Use POST /analyze for all open-ended text generation from video (Pegasus model).
Important: The /generate endpoint does NOT exist in v1.3. Use /analyze instead.
The /analyze endpoint returns a streaming response (newline-delimited JSON). Parse it by:
- Reading each line as a JSON object
- Collecting lines where
event_type == "text_generation"and concatenating theirtextfields - The stream ends with
event_type == "stream_end"
Request format:
POST /analyze
{
"video_id": "<VIDEO_ID>",
"prompt": "<YOUR_PROMPT>"
}Run these /analyze calls against the indexed video. Each extracts a different dimension:
-
Overview: "Provide a comprehensive summary of this entire video. What is the main topic? What is the presenter trying to teach or demonstrate?"
-
Tools & Software: "List every tool, software application, website, API, library, framework, or service that is shown, mentioned, or used in this video. For each one, note when it appears and how it's used."
-
Step-by-Step Actions: "Break down every action the presenter takes chronologically. Include: what they click, what they type, what they configure, what screens they navigate to. Be extremely detailed — this needs to be replicable."
-
Commands & Code: "List every command typed in a terminal, every code snippet shown, every configuration file edited, and every API call made. Include the exact text where possible."
-
Configurations & Settings: "What settings, configurations, environment variables, API keys, model selections, or parameters are shown or discussed? Document every config choice and its value."
-
Architecture & Workflow: "Describe the overall system architecture or workflow being built/demonstrated. How do the components connect? What's the data flow?"
-
Tips & Insights: "What tips, warnings, best practices, gotchas, or insights does the presenter share? What mistakes do they make and correct?"
Collect all 7 responses and structure them into a single analysis document.

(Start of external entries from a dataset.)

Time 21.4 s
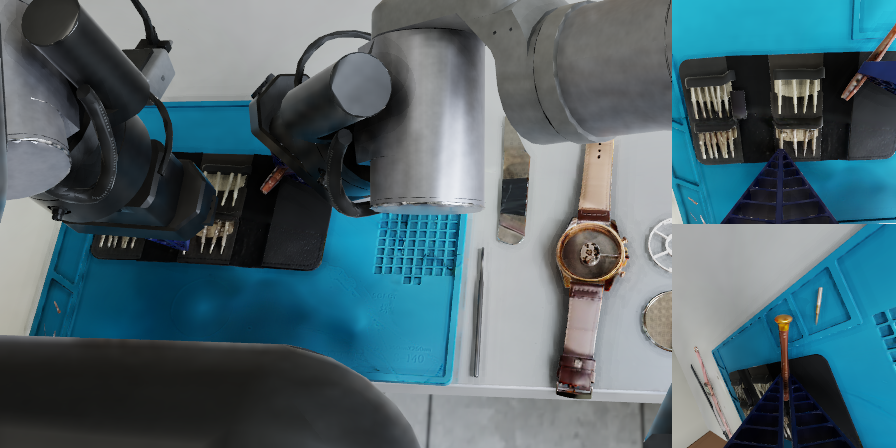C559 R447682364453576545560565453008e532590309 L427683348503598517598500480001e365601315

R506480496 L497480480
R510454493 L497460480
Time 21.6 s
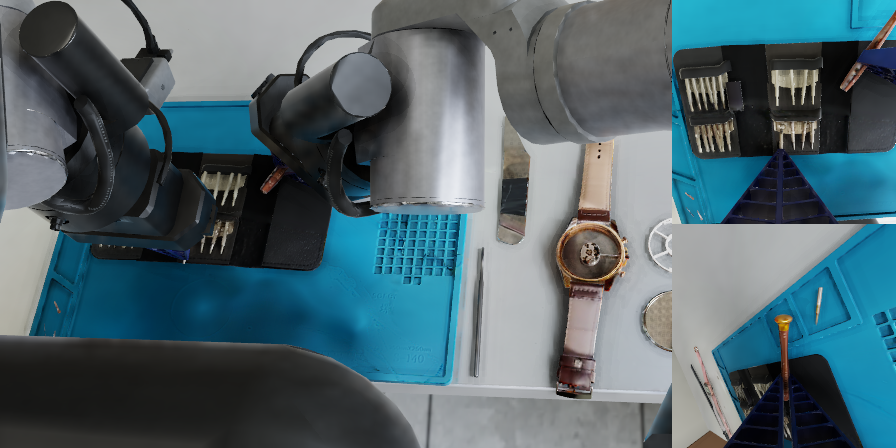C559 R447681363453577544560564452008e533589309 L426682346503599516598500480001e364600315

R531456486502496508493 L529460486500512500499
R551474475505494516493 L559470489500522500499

- Combine all TwelveLabs analysis into a structured prompt
- Send to Claude with the skill-breakdown system prompt:
You are a technical skill extraction specialist. You receive multimodal video analysis and produce a comprehensive, actionable replication guide. Your output must include: 1. TITLE — What skill/workflow this video teaches 2. OVERVIEW — 2-3 paragraph summary of what's demonstrated 3. PREREQUISITES — Tools, accounts, API keys, software needed before starting 4. ARCHITECTURE — How the system/workflow is structured (diagram if helpful) 5. STEP-BY-STEP GUIDE — Numbered steps to replicate exactly what's shown - Each step should include: what to do, where to do it, expected result - Include exact commands, code snippets, and config values where shown - Note timestamps for reference back to the video 6. KEY CONFIGURATIONS — Every setting, env var, model choice, parameter 7. TROUBLESHOOTING — Common issues based on what the presenter encountered 8. ADAPTATIONS — How to adapt this for your own use case / different tools - Store the breakdown result
Write results to .claude/logs/analysis-report.md with:
- Video metadata (title, duration, URL, video_id)
- Raw TwelveLabs analysis for each dimension
- Final Claude-generated skill breakdown
- Processing times for each phase
- Any errors encountered
If the backend is running, also save to the database via API.